Стена над кроватью посветлела и вывела сама на себе шрифтом для слепых: «Температура 35,3, пульс 60, очаги поражения ликвидированы». На стене быстро проявилась схематичная человеческая фигура сине-красного цвета, где синенькие места обозначали здоровое состояние органов, а красные – больное. Красных мест осталось совсем мало. Я выключила музыку штурмановского мозга, постучала по пульту рядом с кроватью, программируя лечебные процедуры на следующий час, и радостно сообщила:
- Ты теперь почти совсем синий! Скоро уже можно будет вставать.
Штурман фыркнул и попытался тряхнуть косичками, но этого у него не вышло: заботливая гигиеническая система расплела, вымыла и гладко расчесала ему волосы, любовно отрезав секущиеся концы.

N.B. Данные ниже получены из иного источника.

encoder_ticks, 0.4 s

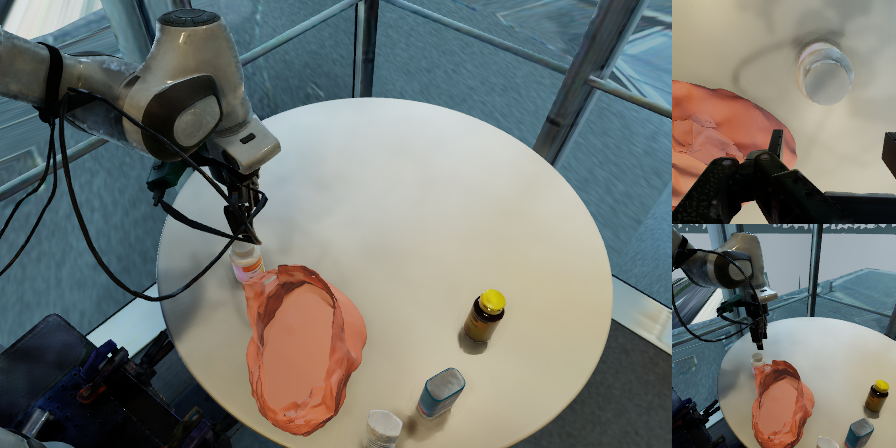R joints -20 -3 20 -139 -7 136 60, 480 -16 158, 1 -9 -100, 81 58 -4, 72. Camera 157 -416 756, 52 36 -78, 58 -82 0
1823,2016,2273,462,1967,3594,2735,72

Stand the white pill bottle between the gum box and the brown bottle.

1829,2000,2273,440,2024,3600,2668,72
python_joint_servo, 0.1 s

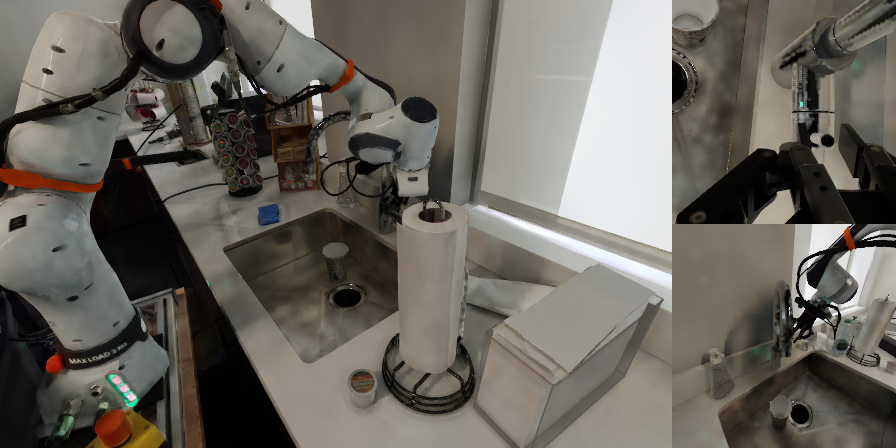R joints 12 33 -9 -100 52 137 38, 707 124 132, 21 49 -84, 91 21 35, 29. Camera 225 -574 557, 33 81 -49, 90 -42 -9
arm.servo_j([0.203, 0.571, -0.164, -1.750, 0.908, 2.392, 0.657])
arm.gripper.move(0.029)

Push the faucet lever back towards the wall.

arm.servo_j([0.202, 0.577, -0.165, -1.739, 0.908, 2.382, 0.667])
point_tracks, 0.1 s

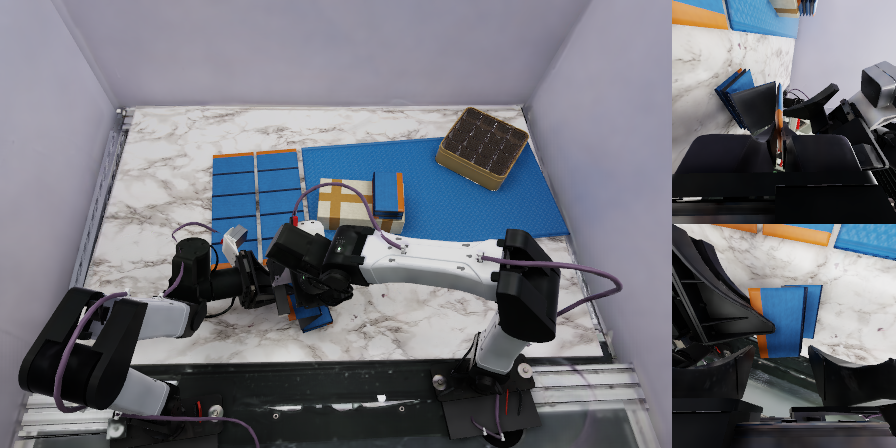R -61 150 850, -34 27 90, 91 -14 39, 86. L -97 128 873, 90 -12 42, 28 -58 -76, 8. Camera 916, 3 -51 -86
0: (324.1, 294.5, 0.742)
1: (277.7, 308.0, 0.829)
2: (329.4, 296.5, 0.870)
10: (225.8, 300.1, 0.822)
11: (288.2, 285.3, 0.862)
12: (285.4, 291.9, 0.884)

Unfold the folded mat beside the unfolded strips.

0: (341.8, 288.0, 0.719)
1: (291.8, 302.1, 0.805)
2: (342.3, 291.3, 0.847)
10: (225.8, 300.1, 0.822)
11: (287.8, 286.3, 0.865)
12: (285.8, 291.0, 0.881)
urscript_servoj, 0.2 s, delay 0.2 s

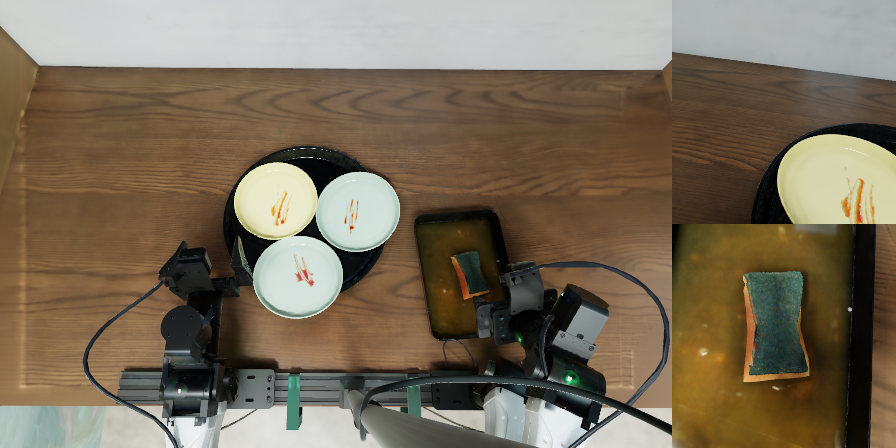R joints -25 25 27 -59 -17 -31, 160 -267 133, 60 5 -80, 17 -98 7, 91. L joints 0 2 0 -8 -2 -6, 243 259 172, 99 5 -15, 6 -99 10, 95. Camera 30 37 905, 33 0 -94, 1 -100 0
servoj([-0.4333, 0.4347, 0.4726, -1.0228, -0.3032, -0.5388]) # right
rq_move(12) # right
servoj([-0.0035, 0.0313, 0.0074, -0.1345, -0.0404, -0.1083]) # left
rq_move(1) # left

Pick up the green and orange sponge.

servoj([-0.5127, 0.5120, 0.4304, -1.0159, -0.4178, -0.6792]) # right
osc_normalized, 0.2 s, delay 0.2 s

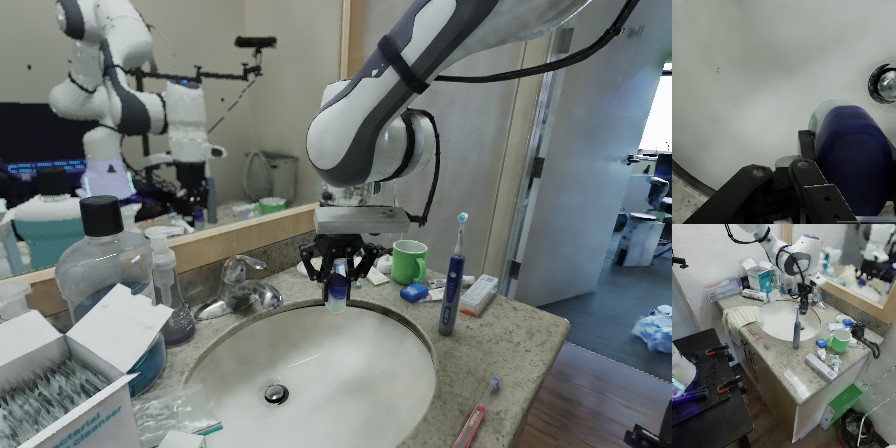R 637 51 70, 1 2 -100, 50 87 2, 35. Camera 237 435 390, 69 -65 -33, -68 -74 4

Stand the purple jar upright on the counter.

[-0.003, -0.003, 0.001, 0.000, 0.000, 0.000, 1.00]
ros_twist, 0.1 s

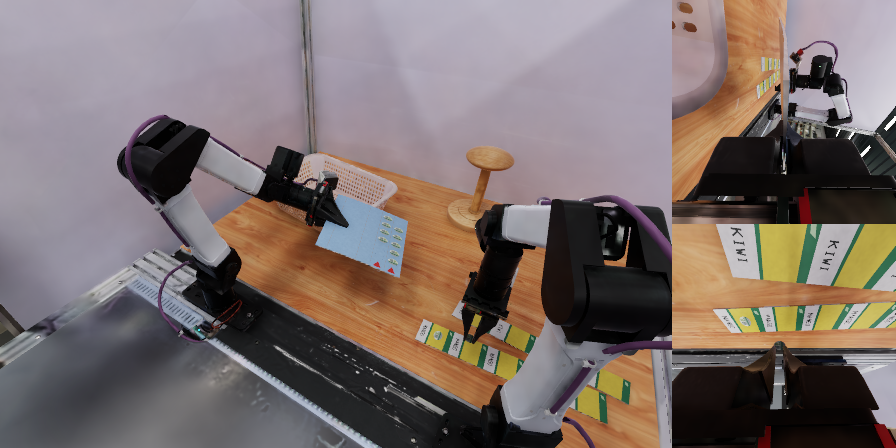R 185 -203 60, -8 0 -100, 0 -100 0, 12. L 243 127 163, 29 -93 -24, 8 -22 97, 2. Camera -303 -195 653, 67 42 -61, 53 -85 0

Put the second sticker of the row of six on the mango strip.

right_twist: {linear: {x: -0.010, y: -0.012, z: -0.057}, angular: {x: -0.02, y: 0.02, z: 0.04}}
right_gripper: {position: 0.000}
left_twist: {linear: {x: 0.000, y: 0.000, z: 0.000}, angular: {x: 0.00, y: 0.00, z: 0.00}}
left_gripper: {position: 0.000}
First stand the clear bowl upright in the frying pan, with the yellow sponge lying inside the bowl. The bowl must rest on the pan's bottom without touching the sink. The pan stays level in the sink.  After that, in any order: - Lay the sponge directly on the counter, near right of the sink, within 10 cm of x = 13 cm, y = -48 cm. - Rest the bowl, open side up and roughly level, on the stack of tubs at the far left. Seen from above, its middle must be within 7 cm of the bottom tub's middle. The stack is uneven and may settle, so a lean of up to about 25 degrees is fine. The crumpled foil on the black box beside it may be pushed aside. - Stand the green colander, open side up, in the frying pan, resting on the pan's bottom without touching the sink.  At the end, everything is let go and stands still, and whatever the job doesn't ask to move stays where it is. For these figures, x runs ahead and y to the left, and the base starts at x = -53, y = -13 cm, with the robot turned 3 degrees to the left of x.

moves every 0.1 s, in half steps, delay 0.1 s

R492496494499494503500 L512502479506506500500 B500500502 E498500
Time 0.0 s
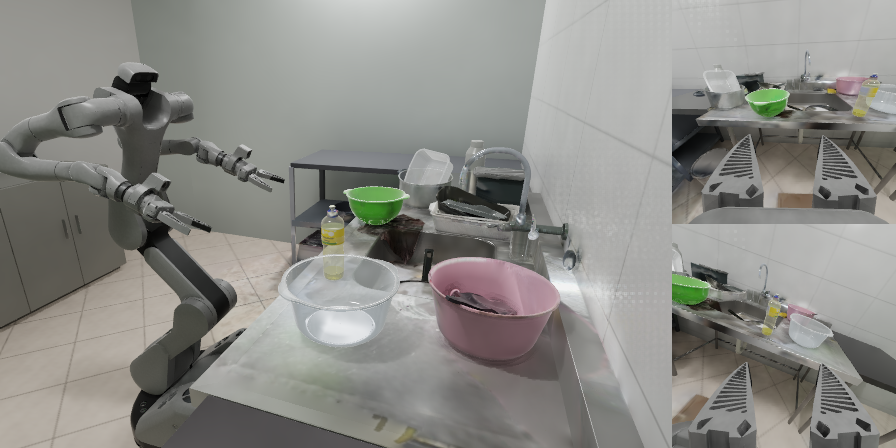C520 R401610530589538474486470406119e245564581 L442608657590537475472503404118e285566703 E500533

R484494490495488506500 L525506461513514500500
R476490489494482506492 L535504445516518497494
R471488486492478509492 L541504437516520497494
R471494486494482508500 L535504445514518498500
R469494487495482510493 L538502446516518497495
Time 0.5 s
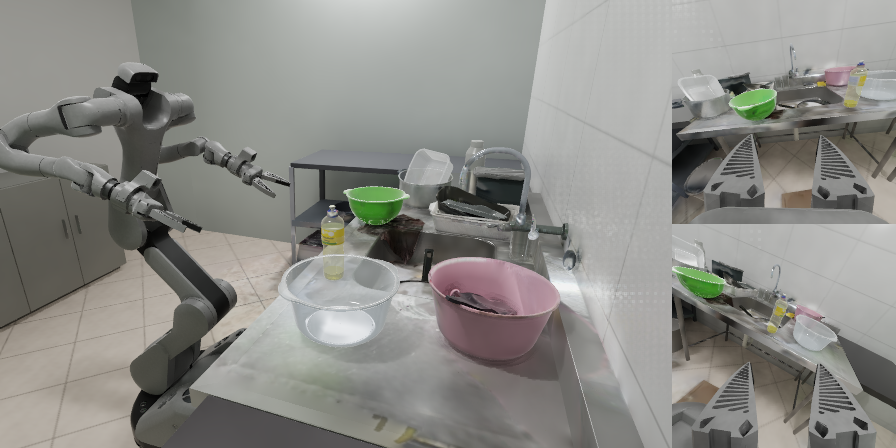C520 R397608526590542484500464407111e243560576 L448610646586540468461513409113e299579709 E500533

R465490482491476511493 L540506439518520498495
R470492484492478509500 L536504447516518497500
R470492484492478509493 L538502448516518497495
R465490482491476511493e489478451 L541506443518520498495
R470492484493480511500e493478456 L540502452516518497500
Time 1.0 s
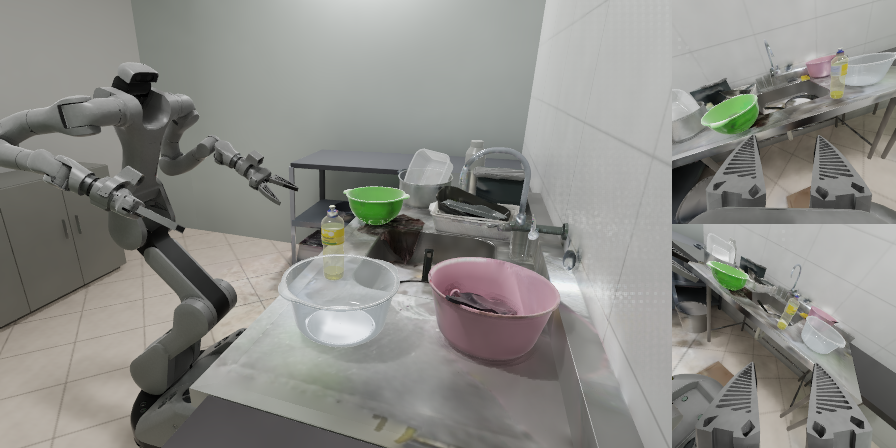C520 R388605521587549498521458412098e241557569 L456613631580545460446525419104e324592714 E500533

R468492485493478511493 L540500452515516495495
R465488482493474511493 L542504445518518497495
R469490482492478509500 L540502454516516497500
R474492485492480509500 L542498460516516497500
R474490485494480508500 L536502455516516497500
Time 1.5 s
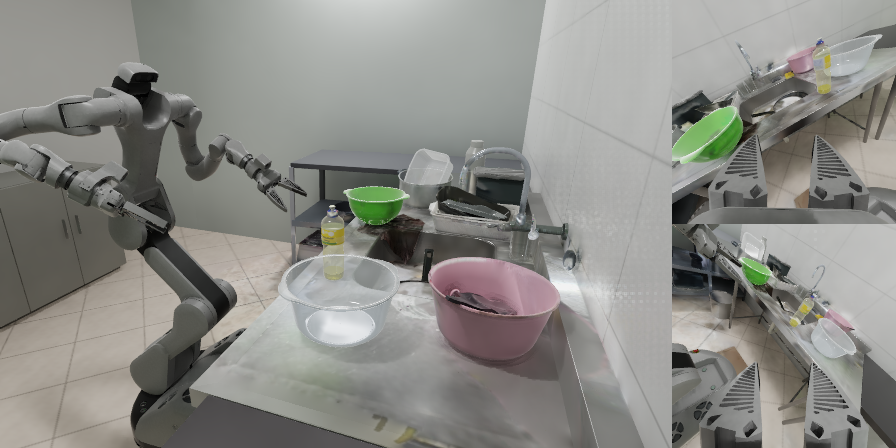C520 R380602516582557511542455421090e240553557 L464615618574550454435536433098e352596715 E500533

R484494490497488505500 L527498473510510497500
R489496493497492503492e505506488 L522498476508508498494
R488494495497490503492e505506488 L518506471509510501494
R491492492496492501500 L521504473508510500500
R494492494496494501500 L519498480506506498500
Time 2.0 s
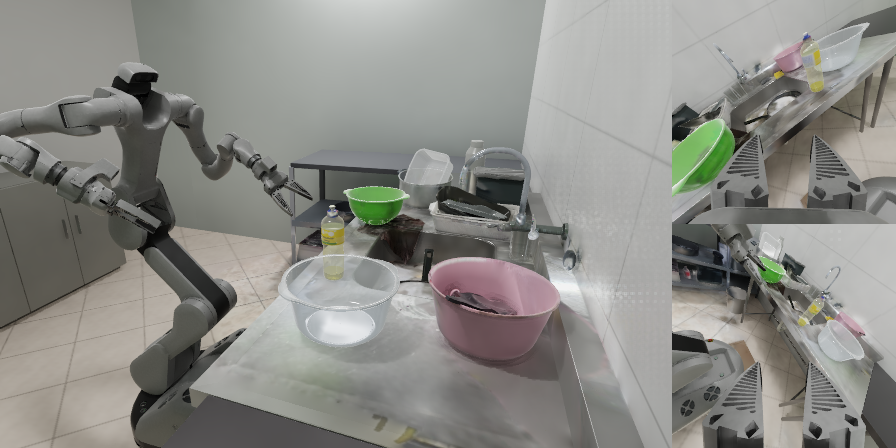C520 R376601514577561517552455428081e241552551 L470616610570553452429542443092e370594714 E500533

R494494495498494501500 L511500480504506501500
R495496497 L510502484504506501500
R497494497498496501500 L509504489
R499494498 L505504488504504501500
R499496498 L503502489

- Ну, если синева признак здоровья, тогда я могу встать хоть сейчас.
- У тебя упадок сил, - пристрожилась я. – Тебе надо больше есть. И спать.
- Куда больше? – ужаснулся штурман. – Я же тут ничем другим не занимаюсь, а пока музыка мозгов играла, даже пришлось не думать – когда начинаешь усиленно мыслить, этот так себе музон превращается в такую какафонию…
- Количество сказанных вами слов превышает дневную норму, - запищала больница. – Рекомендуется усиленный отдых…
- Валька, сделай что-нибудь! – застонал штурман.
- Заткнись, теперь я здесь хозяйка! – гаркнула я больнице и добавила повежливей:
- Просьба не подавать речевых реплик, идет медицинский осмотр.
Больница грустно пискнула и побелела от огорчения.
- Ну, как там дела? – поинтересовался штурман.
- Вроде бы все улучшается. Как хорошо, что ты тогда подсказал нам сделать фильтрацию!
- Я бы еще много чего подсказал, если б вы меня не усыпили, - заметил штурман.
- А откуда ты про это знал? – осторожно задала я долго мучивший меня вопрос.
- Чего ж я должен не знать, как устроен мой корабль! – удивился штурман и вдруг, вздрогнув, посмотрел на меня с каким-то пытливым выражением в глазах. Тихая музыка, на которую был положен его пульс, резко убыстрила темп. Больница мигнула, но ничего не вякнула и злобно написала на всех стенах огромными черными буквами: «Больному нельзя волноваться».